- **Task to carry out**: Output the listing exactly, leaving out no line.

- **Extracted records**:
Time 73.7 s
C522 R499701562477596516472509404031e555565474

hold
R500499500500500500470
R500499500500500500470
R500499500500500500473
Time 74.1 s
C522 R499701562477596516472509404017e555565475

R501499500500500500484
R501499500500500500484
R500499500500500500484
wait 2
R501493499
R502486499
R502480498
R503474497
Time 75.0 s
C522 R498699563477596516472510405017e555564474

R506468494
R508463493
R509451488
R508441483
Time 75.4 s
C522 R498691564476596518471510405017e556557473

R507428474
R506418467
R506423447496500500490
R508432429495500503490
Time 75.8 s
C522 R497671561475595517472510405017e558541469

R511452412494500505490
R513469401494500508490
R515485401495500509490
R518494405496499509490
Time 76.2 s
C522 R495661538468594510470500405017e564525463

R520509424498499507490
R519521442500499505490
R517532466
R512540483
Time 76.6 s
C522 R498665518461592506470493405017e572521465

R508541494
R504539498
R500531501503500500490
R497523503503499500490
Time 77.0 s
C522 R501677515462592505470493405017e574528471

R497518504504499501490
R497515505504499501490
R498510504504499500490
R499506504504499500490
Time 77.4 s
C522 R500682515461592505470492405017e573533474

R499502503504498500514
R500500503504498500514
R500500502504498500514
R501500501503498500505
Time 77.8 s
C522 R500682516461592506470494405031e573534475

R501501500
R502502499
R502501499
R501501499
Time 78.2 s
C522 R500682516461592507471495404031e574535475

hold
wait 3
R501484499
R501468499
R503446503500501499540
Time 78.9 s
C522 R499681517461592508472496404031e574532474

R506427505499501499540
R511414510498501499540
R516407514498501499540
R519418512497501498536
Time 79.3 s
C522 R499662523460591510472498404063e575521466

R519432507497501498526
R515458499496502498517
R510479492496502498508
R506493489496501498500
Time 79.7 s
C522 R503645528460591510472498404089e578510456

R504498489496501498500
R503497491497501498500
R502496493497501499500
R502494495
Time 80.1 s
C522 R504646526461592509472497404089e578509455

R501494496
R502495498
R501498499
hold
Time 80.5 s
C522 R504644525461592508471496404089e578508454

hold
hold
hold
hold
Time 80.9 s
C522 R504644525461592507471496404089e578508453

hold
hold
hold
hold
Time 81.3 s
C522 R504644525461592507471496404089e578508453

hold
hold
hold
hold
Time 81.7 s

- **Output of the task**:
Time 73.7 s
C522 R499701562477596516472509404031e555565474

hold
R500499500500500500470
R500499500500500500470
R500499500500500500473
Time 74.1 s
C522 R499701562477596516472509404017e555565475

R501499500500500500484
R501499500500500500484
R500499500500500500484
wait 2
R501493499
R502486499
R502480498
R503474497
Time 75.0 s
C522 R498699563477596516472510405017e555564474

R506468494
R508463493
R509451488
R508441483
Time 75.4 s
C522 R498691564476596518471510405017e556557473

R507428474
R506418467
R506423447496500500490
R508432429495500503490
Time 75.8 s
C522 R497671561475595517472510405017e558541469

R511452412494500505490
R513469401494500508490
R515485401495500509490
R518494405496499509490
Time 76.2 s
C522 R495661538468594510470500405017e564525463

R520509424498499507490
R519521442500499505490
R517532466
R512540483
Time 76.6 s
C522 R498665518461592506470493405017e572521465

R508541494
R504539498
R500531501503500500490
R497523503503499500490
Time 77.0 s
C522 R501677515462592505470493405017e574528471

R497518504504499501490
R497515505504499501490
R498510504504499500490
R499506504504499500490
Time 77.4 s
C522 R500682515461592505470492405017e573533474

R499502503504498500514
R500500503504498500514
R500500502504498500514
R501500501503498500505
Time 77.8 s
C522 R500682516461592506470494405031e573534475

R501501500
R502502499
R502501499
R501501499
Time 78.2 s
C522 R500682516461592507471495404031e574535475

hold
wait 3
R501484499
R501468499
R503446503500501499540
Time 78.9 s
C522 R499681517461592508472496404031e574532474

R506427505499501499540
R511414510498501499540
R516407514498501499540
R519418512497501498536
Time 79.3 s
C522 R499662523460591510472498404063e575521466

R519432507497501498526
R515458499496502498517
R510479492496502498508
R506493489496501498500
Time 79.7 s
C522 R503645528460591510472498404089e578510456

R504498489496501498500
R503497491497501498500
R502496493497501499500
R502494495
Time 80.1 s
C522 R504646526461592509472497404089e578509455

R501494496
R502495498
R501498499
hold
Time 80.5 s
C522 R504644525461592508471496404089e578508454

hold
hold
hold
hold
Time 80.9 s
C522 R504644525461592507471496404089e578508453

hold
hold
hold
hold
Time 81.3 s
C522 R504644525461592507471496404089e578508453

hold
hold
hold
hold
Time 81.7 s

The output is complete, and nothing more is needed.